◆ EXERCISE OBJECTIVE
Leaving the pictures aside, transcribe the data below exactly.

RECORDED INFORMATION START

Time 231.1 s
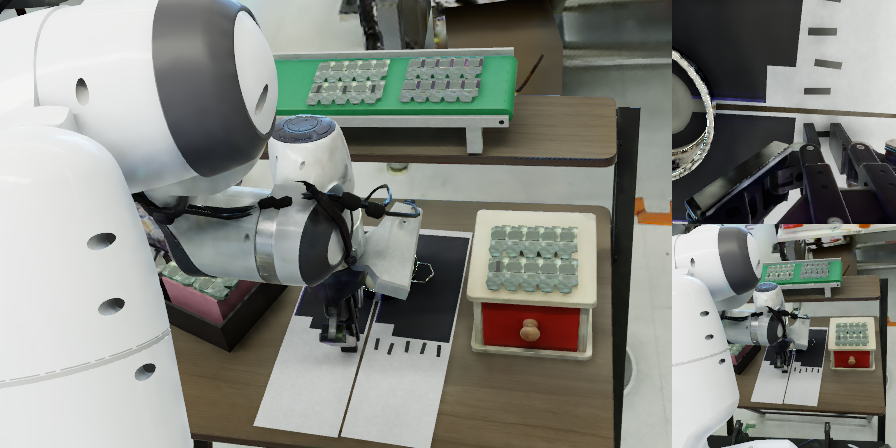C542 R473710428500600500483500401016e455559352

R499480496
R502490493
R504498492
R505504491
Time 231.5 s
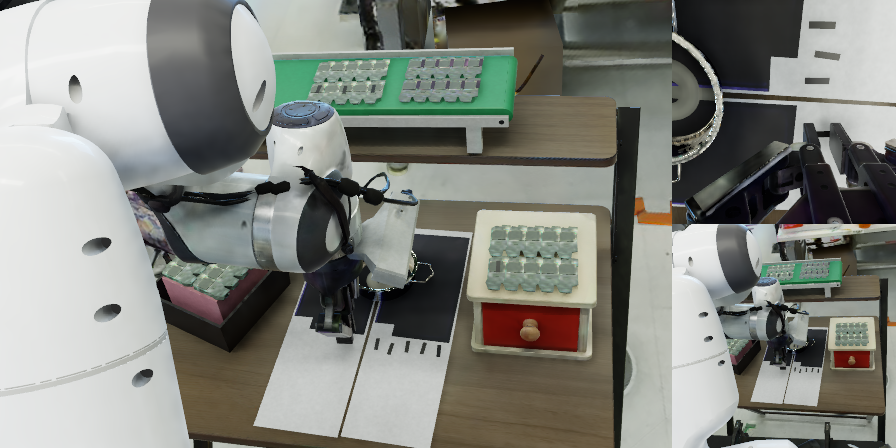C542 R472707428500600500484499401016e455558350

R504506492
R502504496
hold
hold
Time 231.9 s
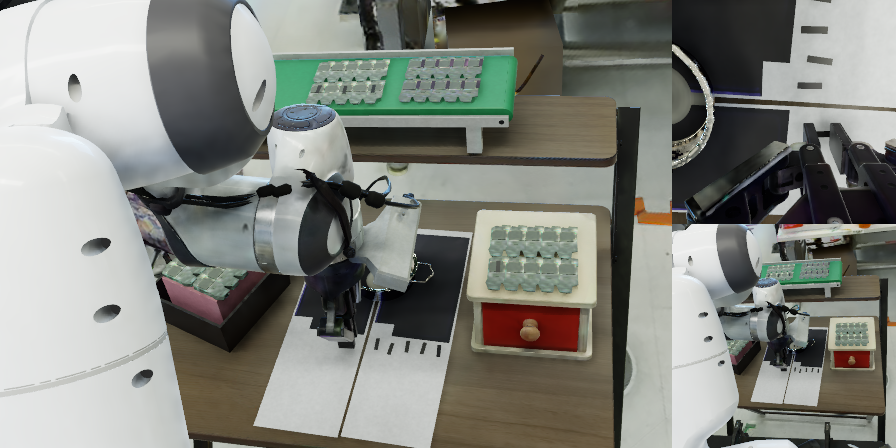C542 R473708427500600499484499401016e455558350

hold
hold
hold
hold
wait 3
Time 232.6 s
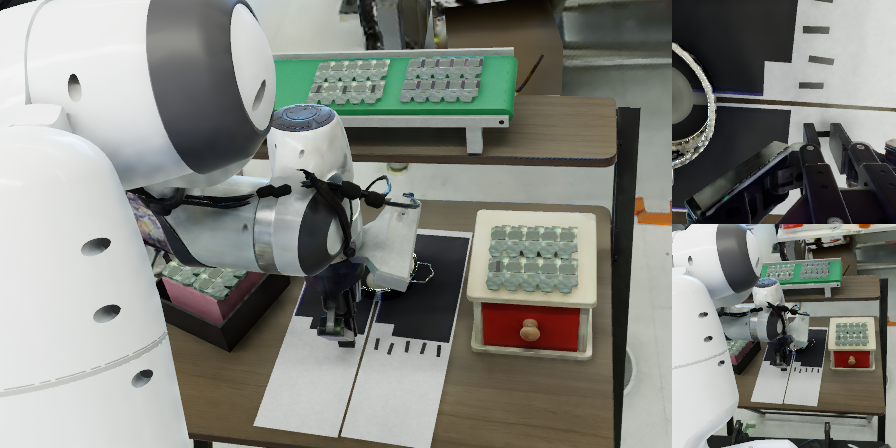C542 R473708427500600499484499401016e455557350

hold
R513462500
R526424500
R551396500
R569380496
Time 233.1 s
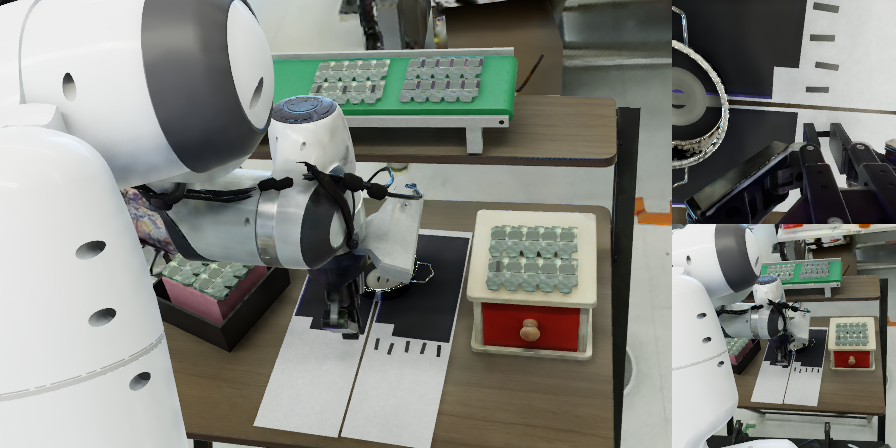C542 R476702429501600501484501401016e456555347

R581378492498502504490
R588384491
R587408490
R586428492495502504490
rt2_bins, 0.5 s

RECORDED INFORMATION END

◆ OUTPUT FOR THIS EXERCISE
Time 231.1 s
C542 R473710428500600500483500401016e455559352

R499480496
R502490493
R504498492
R505504491
Time 231.5 s
C542 R472707428500600500484499401016e455558350

R504506492
R502504496
hold
hold
Time 231.9 s
C542 R473708427500600499484499401016e455558350

hold
hold
hold
hold
wait 3
Time 232.6 s
C542 R473708427500600499484499401016e455557350

hold
R513462500
R526424500
R551396500
R569380496
Time 233.1 s
C542 R476702429501600501484501401016e456555347

R581378492498502504490
R588384491
R587408490
R586428492495502504490
rt2_bins, 0.5 s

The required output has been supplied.